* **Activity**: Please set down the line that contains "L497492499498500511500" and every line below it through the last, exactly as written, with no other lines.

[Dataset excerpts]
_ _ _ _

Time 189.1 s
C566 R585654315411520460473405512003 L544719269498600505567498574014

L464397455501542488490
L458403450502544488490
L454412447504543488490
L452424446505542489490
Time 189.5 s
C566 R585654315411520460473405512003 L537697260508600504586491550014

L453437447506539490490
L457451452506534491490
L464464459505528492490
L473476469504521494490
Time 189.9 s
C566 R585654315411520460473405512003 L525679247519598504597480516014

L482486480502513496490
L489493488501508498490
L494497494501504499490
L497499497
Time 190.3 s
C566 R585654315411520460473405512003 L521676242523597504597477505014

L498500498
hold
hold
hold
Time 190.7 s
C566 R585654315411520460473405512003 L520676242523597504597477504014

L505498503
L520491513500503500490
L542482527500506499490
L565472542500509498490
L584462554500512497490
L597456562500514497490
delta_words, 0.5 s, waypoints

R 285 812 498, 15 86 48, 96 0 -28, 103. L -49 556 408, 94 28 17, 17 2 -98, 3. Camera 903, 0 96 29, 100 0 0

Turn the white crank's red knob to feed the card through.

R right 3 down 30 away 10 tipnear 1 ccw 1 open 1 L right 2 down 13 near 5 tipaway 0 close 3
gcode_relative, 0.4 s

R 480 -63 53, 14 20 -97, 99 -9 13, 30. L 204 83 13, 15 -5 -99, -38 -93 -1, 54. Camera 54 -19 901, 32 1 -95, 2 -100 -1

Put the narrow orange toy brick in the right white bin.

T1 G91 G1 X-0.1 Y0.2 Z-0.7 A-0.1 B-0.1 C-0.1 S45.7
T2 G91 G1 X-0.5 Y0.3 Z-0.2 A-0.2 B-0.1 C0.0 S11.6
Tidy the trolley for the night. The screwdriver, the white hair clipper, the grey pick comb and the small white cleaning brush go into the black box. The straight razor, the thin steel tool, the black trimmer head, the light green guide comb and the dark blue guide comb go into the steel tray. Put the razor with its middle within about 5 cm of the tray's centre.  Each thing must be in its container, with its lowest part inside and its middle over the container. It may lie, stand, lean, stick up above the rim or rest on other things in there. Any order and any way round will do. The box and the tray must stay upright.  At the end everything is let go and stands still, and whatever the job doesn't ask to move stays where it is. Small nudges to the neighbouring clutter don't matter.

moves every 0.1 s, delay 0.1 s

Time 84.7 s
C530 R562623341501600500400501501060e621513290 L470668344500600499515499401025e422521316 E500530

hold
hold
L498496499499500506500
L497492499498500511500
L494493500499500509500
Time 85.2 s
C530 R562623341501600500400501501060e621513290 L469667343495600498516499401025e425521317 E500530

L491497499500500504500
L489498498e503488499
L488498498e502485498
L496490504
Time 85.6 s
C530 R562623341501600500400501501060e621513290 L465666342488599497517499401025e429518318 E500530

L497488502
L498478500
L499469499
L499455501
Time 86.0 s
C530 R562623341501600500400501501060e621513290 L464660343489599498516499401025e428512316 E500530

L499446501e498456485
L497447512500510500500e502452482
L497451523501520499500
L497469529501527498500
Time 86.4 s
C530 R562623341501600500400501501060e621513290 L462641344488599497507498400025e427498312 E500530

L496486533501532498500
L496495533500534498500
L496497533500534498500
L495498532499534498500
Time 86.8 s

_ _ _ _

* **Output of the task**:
L497492499498500511500
L494493500499500509500
Time 85.2 s
C530 R562623341501600500400501501060e621513290 L469667343495600498516499401025e425521317 E500530

L491497499500500504500
L489498498e503488499
L488498498e502485498
L496490504
Time 85.6 s
C530 R562623341501600500400501501060e621513290 L465666342488599497517499401025e429518318 E500530

L497488502
L498478500
L499469499
L499455501
Time 86.0 s
C530 R562623341501600500400501501060e621513290 L464660343489599498516499401025e428512316 E500530

L499446501e498456485
L497447512500510500500e502452482
L497451523501520499500
L497469529501527498500
Time 86.4 s
C530 R562623341501600500400501501060e621513290 L462641344488599497507498400025e427498312 E500530

L496486533501532498500
L496495533500534498500
L496497533500534498500
L495498532499534498500
Time 86.8 s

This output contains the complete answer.